This is a post I wrote two months ago before complex life intervened... Apologies to readers expecting blogs about twice a month... regular service has resumed as of today
A classic New Zealand Christmas and New year. My wife Kaaren’s three sisters and their families- twenty of us- in a woolshed in the windy Wairarapa. Days stretched out easily between beaches mountain bikes, frisbees, playing five fingers and birdwatching... all interspesed with barbecues, a little wine, lots of laughter, and a fire roaring in a pot-belly stove keeping the cool southerly at bay.
One afternoon Alister and I were inculcating our sons Brian and Rohan into a New Zealnd rite of passage- the quintessential kiwi summer card game "500". No New Zealnad holiday is complete without a game or three of 500. From games on sunny summer beaches and gale lashed tents teetering on high passes over the years Alister and I have some understanding of the strategy. But what was clear to us was a mystery to our sons:
“Rohan, you didn't need to trump that, we were going to win the trick anyway”
‘Brian, why did you play the 10 of spades? If you'd led a low heart I could have trumped”
“No Brian, I was trying to indicate I had strong spades by my bid so that you could take out the game with "7 No Trumps" ”

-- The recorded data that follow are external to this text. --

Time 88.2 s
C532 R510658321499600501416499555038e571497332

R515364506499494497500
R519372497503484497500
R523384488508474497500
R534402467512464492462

Invariably they would ask “But how did you know?” Playing cards is about making decisions with incomplete information. Its a continuous interative process- gathering information as it is revealed and responding with the changing resources one has. This information can be obvious- most people have no trouble rememberingt "the Ace of trumps has been played and therefore the king in my hand is now the highest card". Sometimes the cues might be more subtle- "...my patner played a Queen on the opposition Ace lead- probably that means he now has no diamonds left so if I lead diamonds he can trump". Clues may be very subtle- "Hmmm last trick he discarded an offsuit five, this time he's discarded a ten. That means...." Top bridge and 500 players are making these inferences all the time. Some information can be gathered via methods that verge on cheating: – a shouted bid or a card slammed down may be a way to indicate a strong hand, holding a hand with three fingers exposed versus one finger exposed as a code to show a strong suit.... Whatever, in cards there is always information rippling around. Much like an anthropollogist one has to construct a whole world from a few shards and then respond with what one has based on this incomplete information. Just like running a development project in complexity.

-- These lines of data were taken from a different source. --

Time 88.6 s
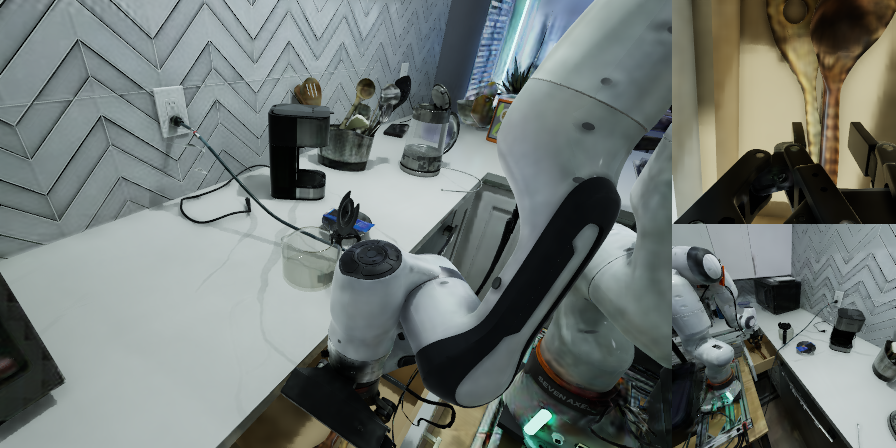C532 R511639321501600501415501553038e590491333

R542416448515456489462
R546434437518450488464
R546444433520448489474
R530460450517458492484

Except cards is a very simplified version of complexity. There are only 52 cards in a pack, all discreet, each with formal rules of behaviour. There are set rules for each game and a single set of values (the scoring system for that game). The game itself is in a fixed environment too. A game of 500 today follows the same rules and with the same cards as games I played ten or twenty years ago. Real world developent is not like that. Every person is different ( we don't fit neatly in suits), rules of behaviour are never fixed- people might evern risk their lives to break rules. In the same space one person might want to conserve tigers, another might want to illegally cut timber and a third might want to clear some, but not all the forest, build a hotel lined with tropical hardwood and market it as an Eco-tourism lodge. And of course the world we play our development games in is dynamic- the climate changes, so does population deinsity, the pirce of oil, international borders, social norms.... In cards a queen of spades always behaves as a queen of spades. In development a radical left wing social activist might become a Neo-liberal businesswoman, or a Nobel peace prize winning politician might turn a blind eye to ethnic cleansing of a religious minority in Myanmar. Life is infinitely more complex than cards.
If we work in any development context the question is how much effort we put into gathering information, how we put all these different types of information together, how to make meaning of it- and ultimately how to act in the face of incomplete information. Just like cards.

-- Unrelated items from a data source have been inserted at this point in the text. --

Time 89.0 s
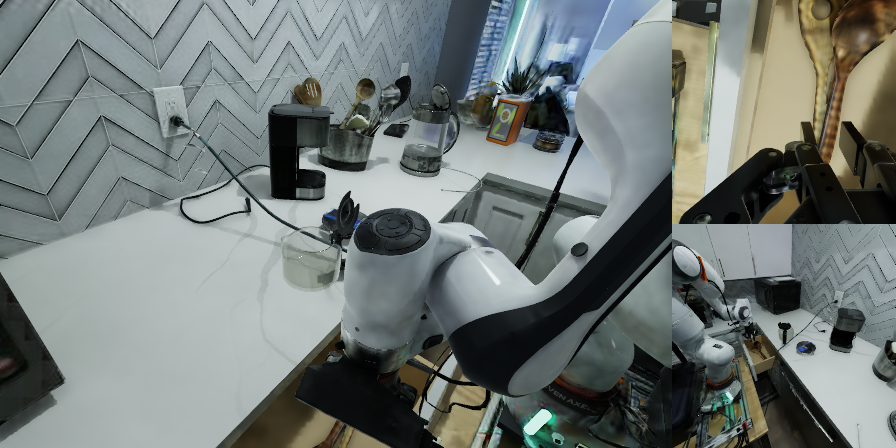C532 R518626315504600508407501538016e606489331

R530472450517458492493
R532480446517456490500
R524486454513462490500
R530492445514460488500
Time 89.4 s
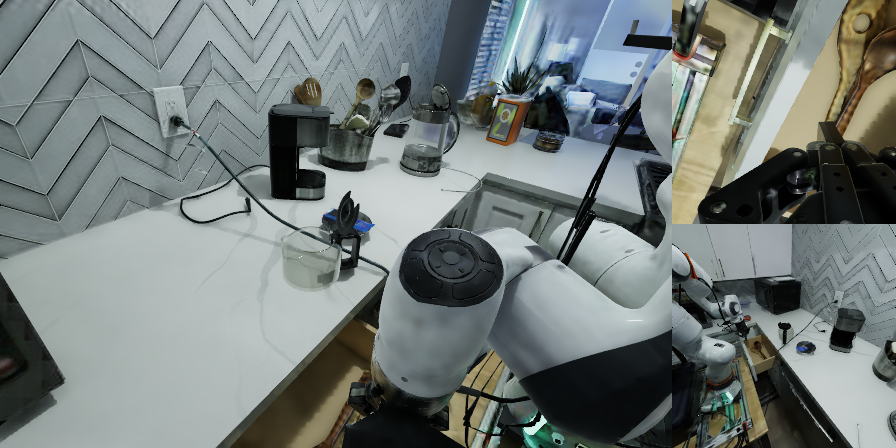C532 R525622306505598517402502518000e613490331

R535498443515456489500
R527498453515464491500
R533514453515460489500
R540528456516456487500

The cards were away, Rohan and Brian were throwing frisbees outside and Alister and I sat back. He told me about a business involved in gathering big data and making plans from that. Information again. Later another brother in law, Craig told me about bouncing radio waves off glaciers to measure thickeness and melt rates and work out how to respond to climate change. Informaiton. I thought of an ecology proefesor of mine who said that evolution is about the storage, transmission and flow of information. Gatherring and responding to whatever contextual information a species can get. I wonder if it is valid to say that is true of all development in complexity.